Instacart have some fantastic AI-assisted capabilities, and, and these guys will, will benefit from that, being part of that ecosystem. Right. I would a- I would also want to show up as my own brand as a retailer in those platforms and not just be reliant on, on an Instacart integration. I would, you know, I would build a plugin and an in- you know, an integration as, as Target and, and Walmart and, um, and other banners have.
So when you go to ChatGPT, you have a sort of branded environment that fully reflects you as a retailer, that your customers can find you there. Um, but, you know, it's, it's a, for some of the smaller folks it's gonna be a bandwidth discussion. They can't do everything.
James Avery: Yeah. It's kind of an interesting opportunity, though, if you're, if you're a brand, if you're a retailer who, who kind of was late to e-commerce and, and didn't build up, you know, a big, you know, e-commerce [00:33:00] operation.
It's kind of an interesting opportunity to say, like, if you, if you really went in on it, you could, you could kind of just, you know, leapfrog a lot of people who did, right? By really, really jumping in on this and saying, "Hey, we're not, we're not gonna go..." You know, maybe they never built a really powerful website and search engine and, you know, they're like, "Hey, we're just gonna, we're just gonna start AI native," uh- Right
as opposed to, as opposed to kind of going through the last 20 years that everybody else went through.
Grant Steadman: Exactly. And I think, you know, AI, the promise of AI should be a leveler of the playing field for smaller chains who, who wanna make that strategic decision that they can do that leapfrog. You don't need hundreds of analysts, hundreds of data scientists.
Yeah. You don't need big infrastructure that only the largest national chains have had. You know, you don't need that. You can u- if you leverage AI properly, you can build these things, but it relies on you, you know, going back to the change management and organizational challenge, it relies on you being more agile and more flexible and adjusting how you work.
But if you can do that, and you can leverage AI, then I think there's a real leapfrog [00:34:00] opportunity there. But you gotta be, you gotta be set up operationally to, to deliver on that, and, um, you know, that's, that's tough for a lot of retailers with all the day-to-day, you know, operational challenges and, and work to do.
James Avery: Yeah. Well, awesome.
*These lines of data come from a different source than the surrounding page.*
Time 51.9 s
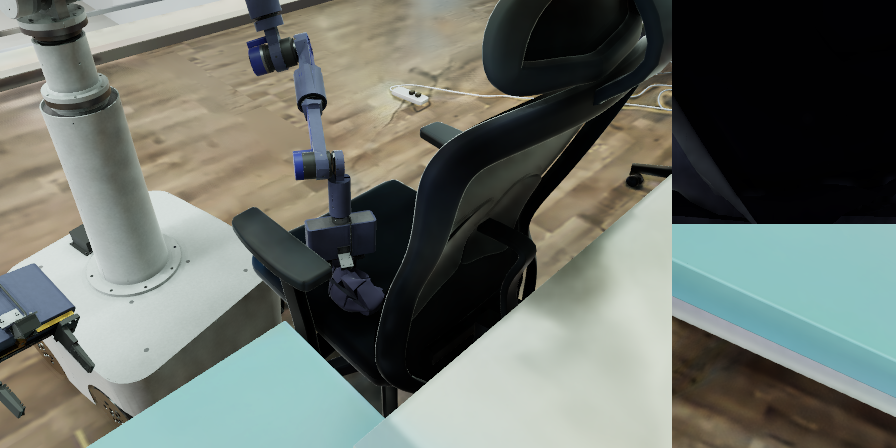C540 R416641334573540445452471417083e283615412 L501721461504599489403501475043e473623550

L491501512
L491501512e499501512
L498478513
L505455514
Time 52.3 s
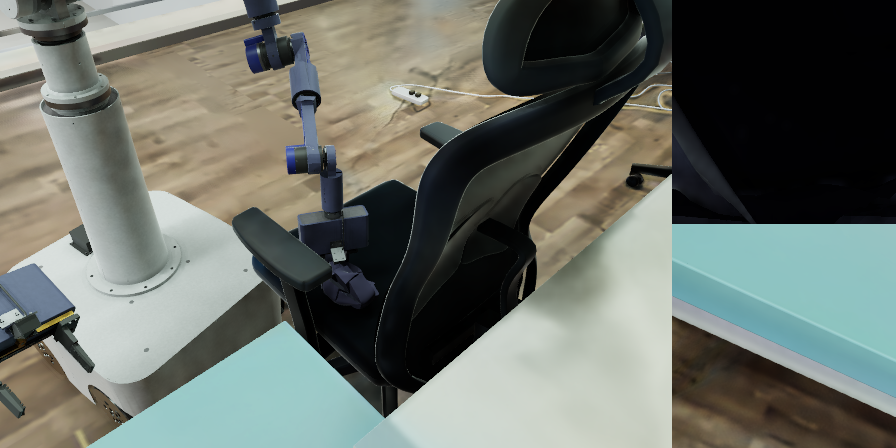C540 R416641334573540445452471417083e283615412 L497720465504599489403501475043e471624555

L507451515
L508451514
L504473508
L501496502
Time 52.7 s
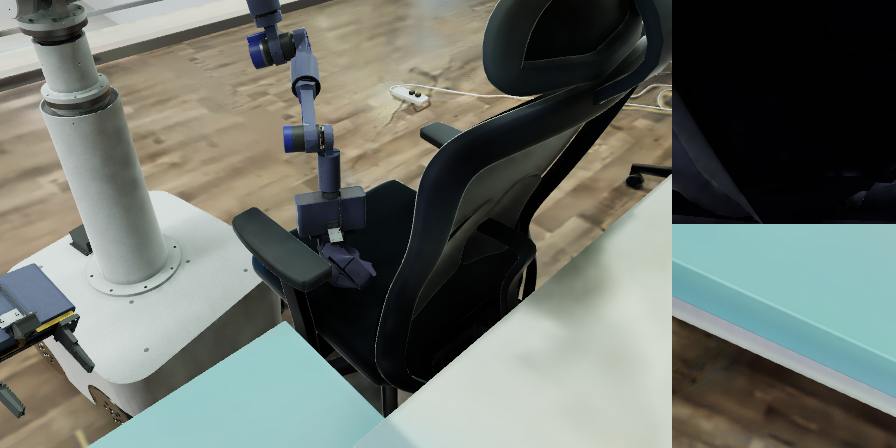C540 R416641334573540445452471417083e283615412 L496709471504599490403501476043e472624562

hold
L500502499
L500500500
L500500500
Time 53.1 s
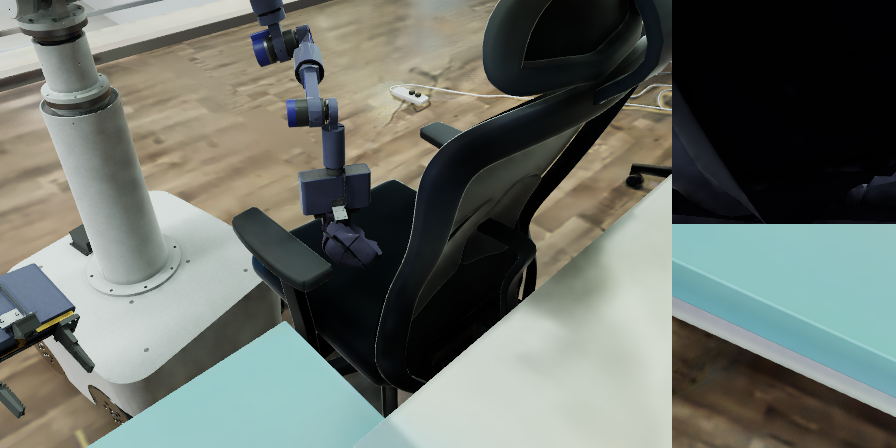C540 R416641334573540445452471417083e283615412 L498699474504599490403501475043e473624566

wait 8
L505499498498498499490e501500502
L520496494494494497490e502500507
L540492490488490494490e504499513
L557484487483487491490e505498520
Grant, this has been, it's been great to have you on. I think this has been a great conversation. I hope, uh, we'll, we'll, we'll put a link to the, to the report where people can find it kinda in the, in the show notes and the LinkedIn post. Uh, but I'm sure we'll probably, probably have you back in the future where, you know, in, probably in six months' time we'll have, uh, have had three years of, uh, AI time.
So it'll be a lot for us to, to cover again.
Grant Steadman: No, I'd love to come back, and, uh, yeah, it's always a pleasure talking to you, James. Thanks for, thanks for having me on. Awesome. Thank you.